While community oncologists think it heresy to step around a National Comprehensive Cancer Network (NCCN) guideline, investigators at the best institutions, the opinion leaders, have begun to question the merit of blind protocol accrual and come to recognize that many critical questions cannot be easily answered through the current trial process. Questions such as the role of liver resection for colon cancer patients with disease spread to the liver or the role of additional chemotherapy after that liver surgery, simply may not lend themselves to randomized trials. In a review of the topic by one of the leading investigators in the field, Dr. Nancy Kemeny from Memorial Sloan-Kettering in New York examined this dilemma, “The management plan for each patient should be decided by a multidisciplinary team, it may not be possible or ethically defensible to perform large randomized adjuvant trials comparing chemotherapy with surgery alone or comparing modern chemotherapy with older regimens. It may be reasonable to extrapolate from adjuvant trials and meta-analyses showing predominantly disease-free survival benefit. Each decision on postoperative chemotherapy should be viewed in context of prior treatment, surgical preference and individual patient characteristics.”

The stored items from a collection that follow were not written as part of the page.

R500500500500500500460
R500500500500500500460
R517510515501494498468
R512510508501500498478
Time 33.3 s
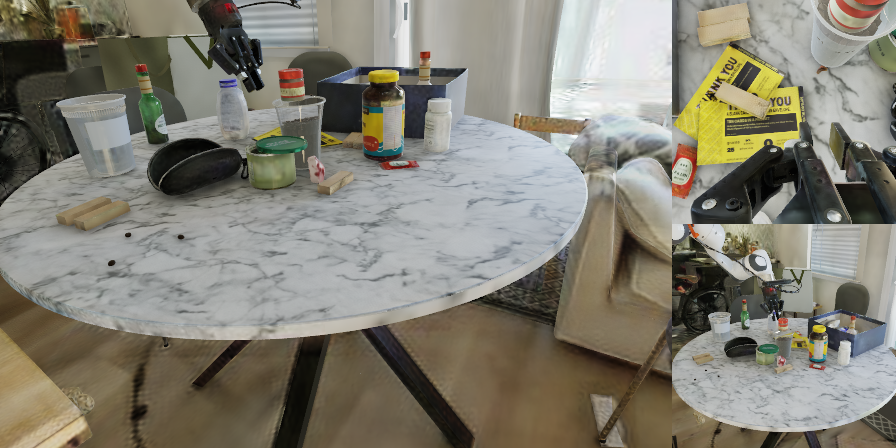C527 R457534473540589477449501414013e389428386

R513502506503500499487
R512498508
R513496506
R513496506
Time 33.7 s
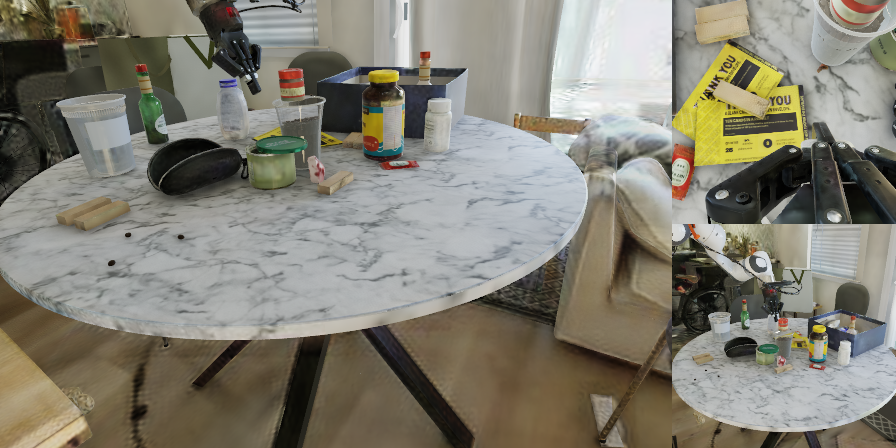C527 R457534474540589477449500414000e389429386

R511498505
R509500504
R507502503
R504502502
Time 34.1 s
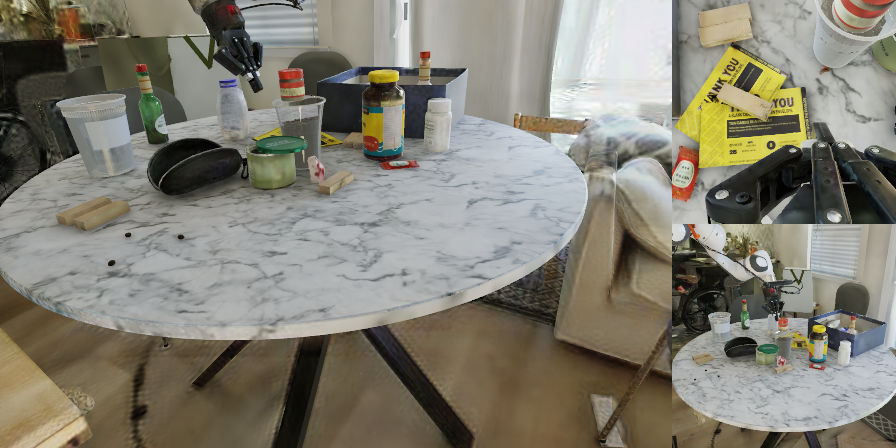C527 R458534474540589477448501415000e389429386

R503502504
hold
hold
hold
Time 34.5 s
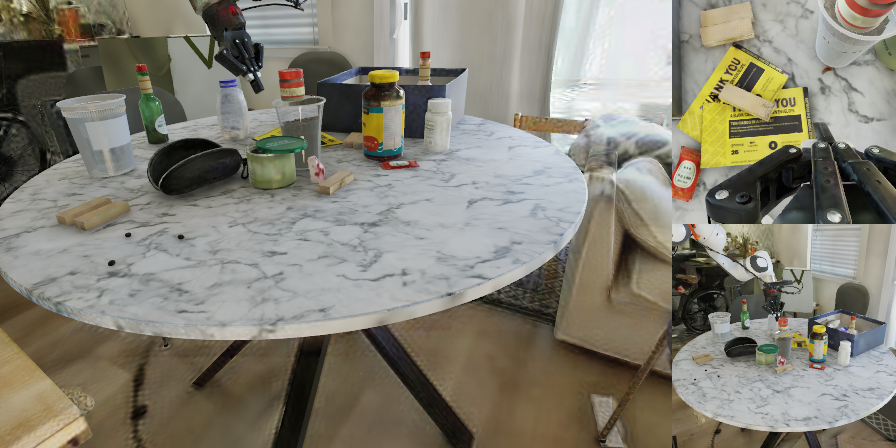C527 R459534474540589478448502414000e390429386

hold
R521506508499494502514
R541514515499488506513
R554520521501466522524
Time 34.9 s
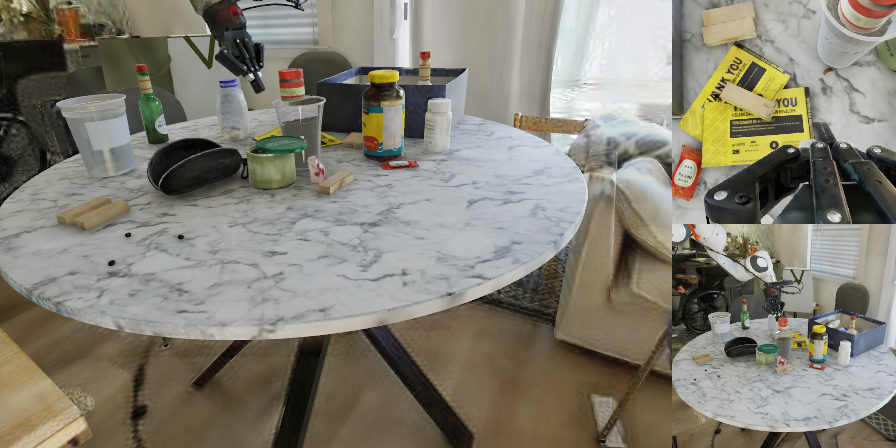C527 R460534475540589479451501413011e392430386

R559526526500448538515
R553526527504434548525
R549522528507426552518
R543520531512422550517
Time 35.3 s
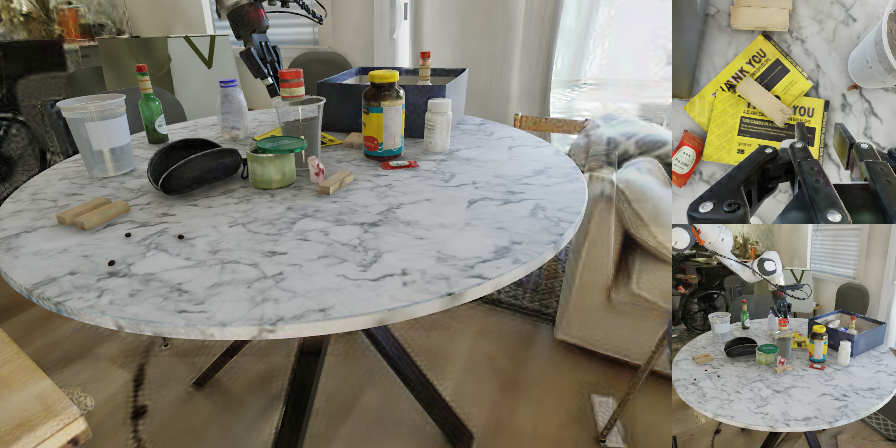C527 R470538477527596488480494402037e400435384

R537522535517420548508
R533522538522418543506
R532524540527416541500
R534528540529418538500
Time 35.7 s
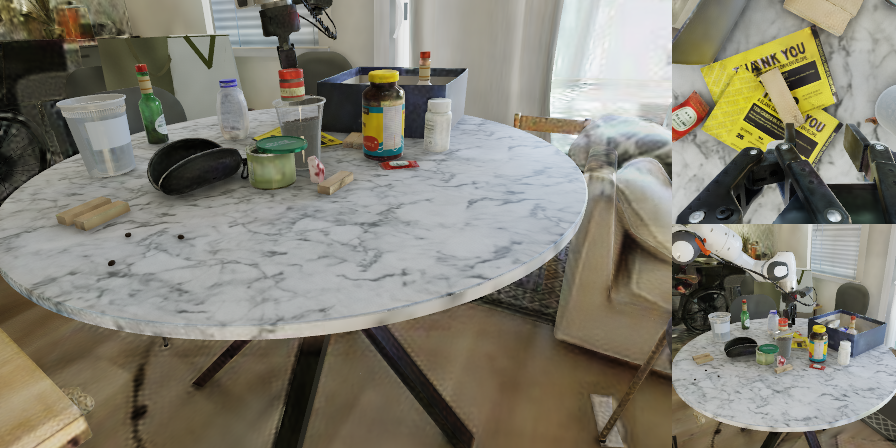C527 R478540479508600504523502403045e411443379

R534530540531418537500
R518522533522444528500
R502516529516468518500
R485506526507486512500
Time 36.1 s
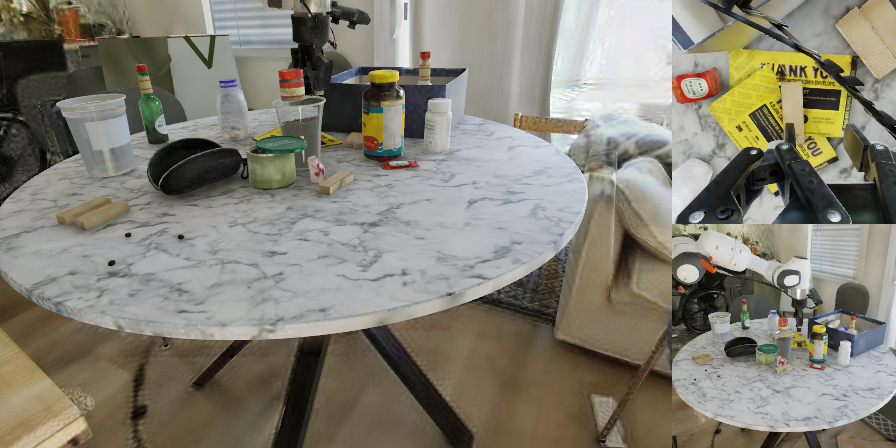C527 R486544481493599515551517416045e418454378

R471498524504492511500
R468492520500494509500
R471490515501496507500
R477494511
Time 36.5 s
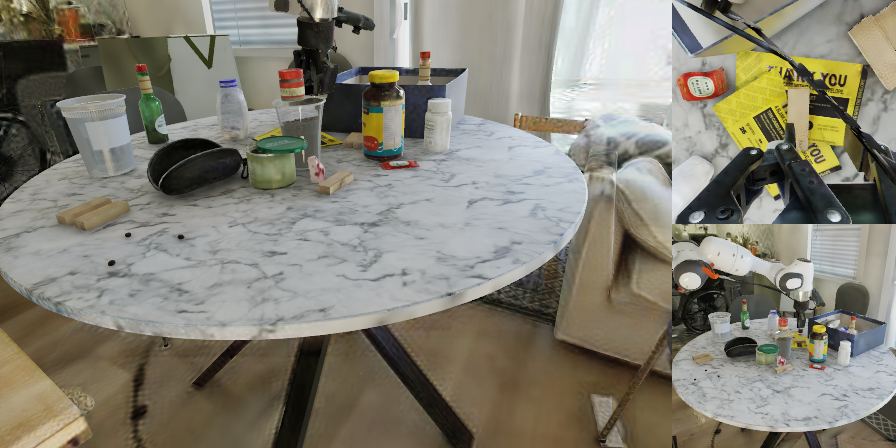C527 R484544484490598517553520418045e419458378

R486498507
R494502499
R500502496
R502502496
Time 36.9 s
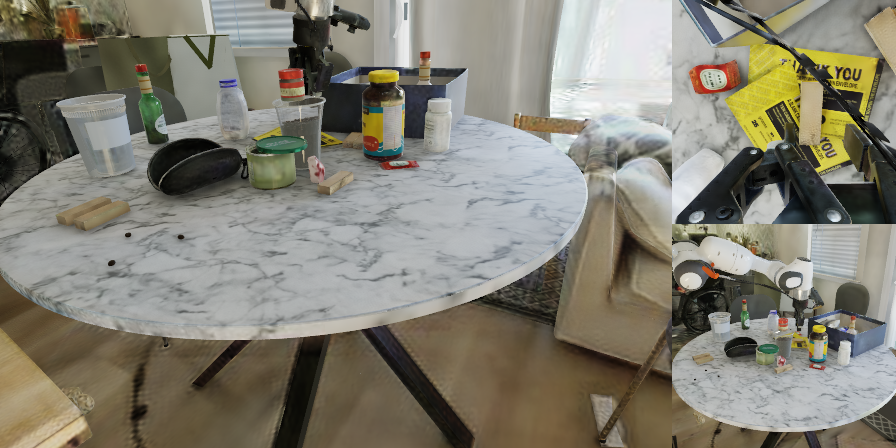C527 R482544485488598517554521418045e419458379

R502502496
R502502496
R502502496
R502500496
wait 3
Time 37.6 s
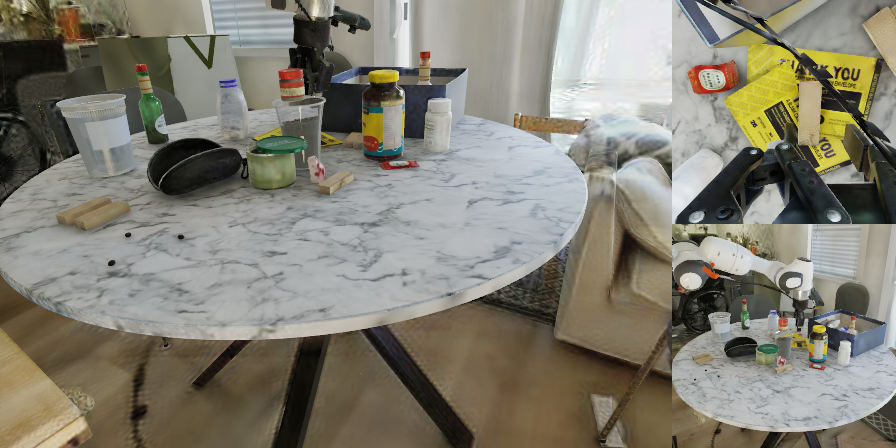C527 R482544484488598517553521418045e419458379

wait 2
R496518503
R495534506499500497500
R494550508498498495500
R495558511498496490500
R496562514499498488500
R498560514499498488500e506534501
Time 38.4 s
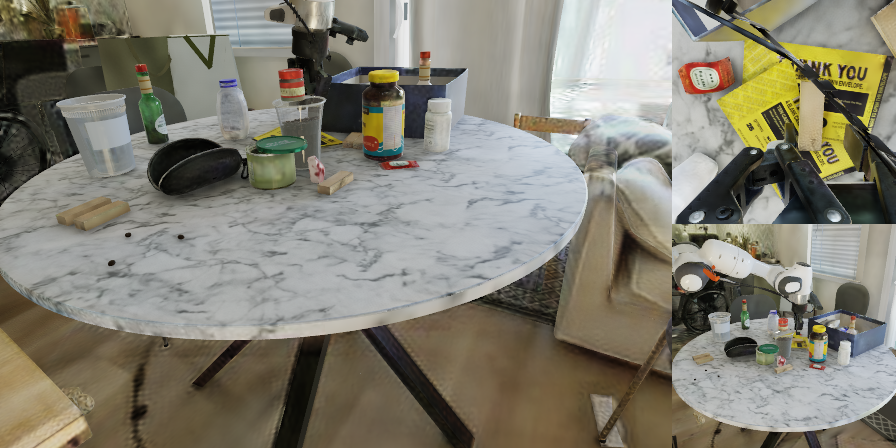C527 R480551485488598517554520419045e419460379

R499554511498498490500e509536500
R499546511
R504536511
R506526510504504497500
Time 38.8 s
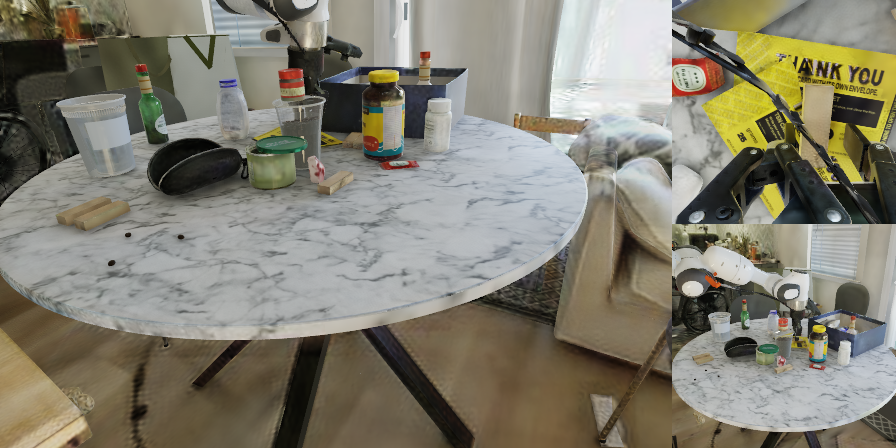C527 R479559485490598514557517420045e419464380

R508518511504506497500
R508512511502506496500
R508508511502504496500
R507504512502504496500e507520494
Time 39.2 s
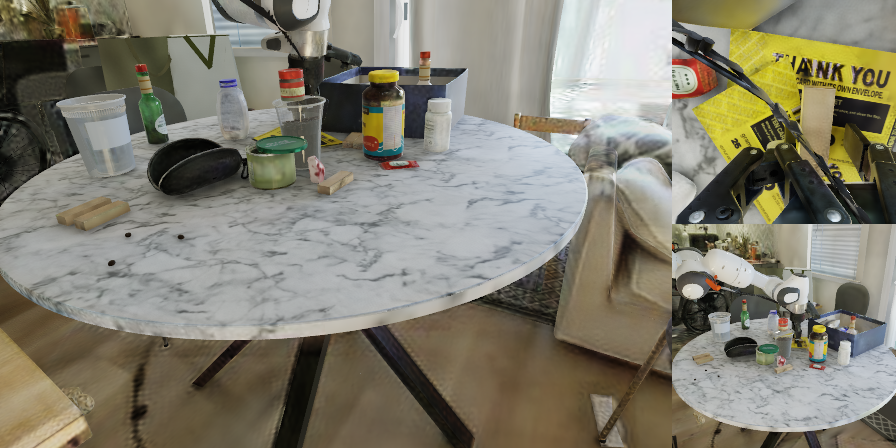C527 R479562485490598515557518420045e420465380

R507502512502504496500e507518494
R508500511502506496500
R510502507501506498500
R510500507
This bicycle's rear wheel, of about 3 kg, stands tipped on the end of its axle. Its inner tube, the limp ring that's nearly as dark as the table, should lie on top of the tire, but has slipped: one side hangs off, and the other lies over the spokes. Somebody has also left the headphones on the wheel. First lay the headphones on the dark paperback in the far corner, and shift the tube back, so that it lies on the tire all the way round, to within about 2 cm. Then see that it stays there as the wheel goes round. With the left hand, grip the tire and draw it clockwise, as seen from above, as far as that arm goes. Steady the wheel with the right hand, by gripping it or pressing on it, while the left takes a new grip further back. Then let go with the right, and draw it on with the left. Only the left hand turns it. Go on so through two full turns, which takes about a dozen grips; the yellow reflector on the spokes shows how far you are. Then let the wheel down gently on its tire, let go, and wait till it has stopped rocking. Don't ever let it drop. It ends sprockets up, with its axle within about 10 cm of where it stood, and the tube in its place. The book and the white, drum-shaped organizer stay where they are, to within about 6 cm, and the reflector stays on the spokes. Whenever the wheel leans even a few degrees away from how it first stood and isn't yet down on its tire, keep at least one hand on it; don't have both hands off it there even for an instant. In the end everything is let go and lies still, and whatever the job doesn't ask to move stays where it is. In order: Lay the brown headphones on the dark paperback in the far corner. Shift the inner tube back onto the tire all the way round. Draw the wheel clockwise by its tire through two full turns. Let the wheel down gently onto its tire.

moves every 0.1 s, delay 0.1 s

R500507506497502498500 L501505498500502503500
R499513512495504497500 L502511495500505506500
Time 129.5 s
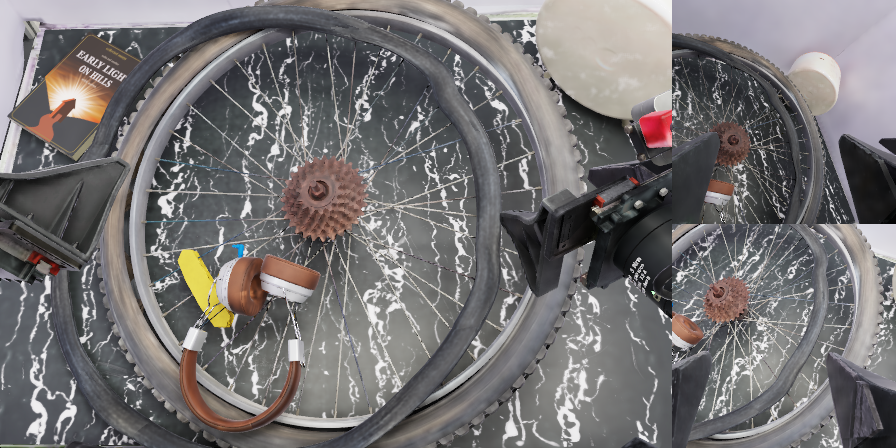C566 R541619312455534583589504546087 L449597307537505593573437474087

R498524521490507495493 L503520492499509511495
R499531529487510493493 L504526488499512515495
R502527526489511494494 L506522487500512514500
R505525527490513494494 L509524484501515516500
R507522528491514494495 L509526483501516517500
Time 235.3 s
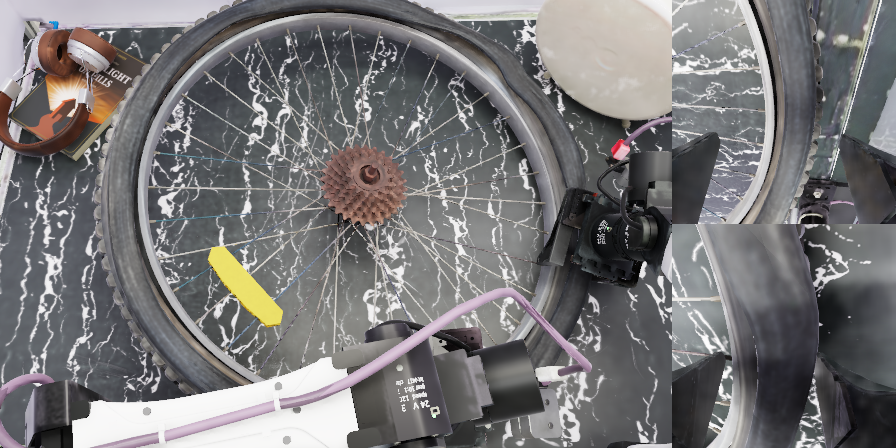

How refreshing. Finally a clinical investigator has recognized that patients must be managed on an “individual basis” regardless of what the clinical trial data does or does not support.

The concept of personalized medicine flies in the face of contemporary guideline driven treatment. Individualized care is on a collision course with the NCCN. It is time for medical oncologists to reclaim the high ground in doing what is right for patients, using resources that enable them to make smart decisions and to eschew standardized care. In cancer, the dictum “one size fits all” is more accurately “one size fits none.”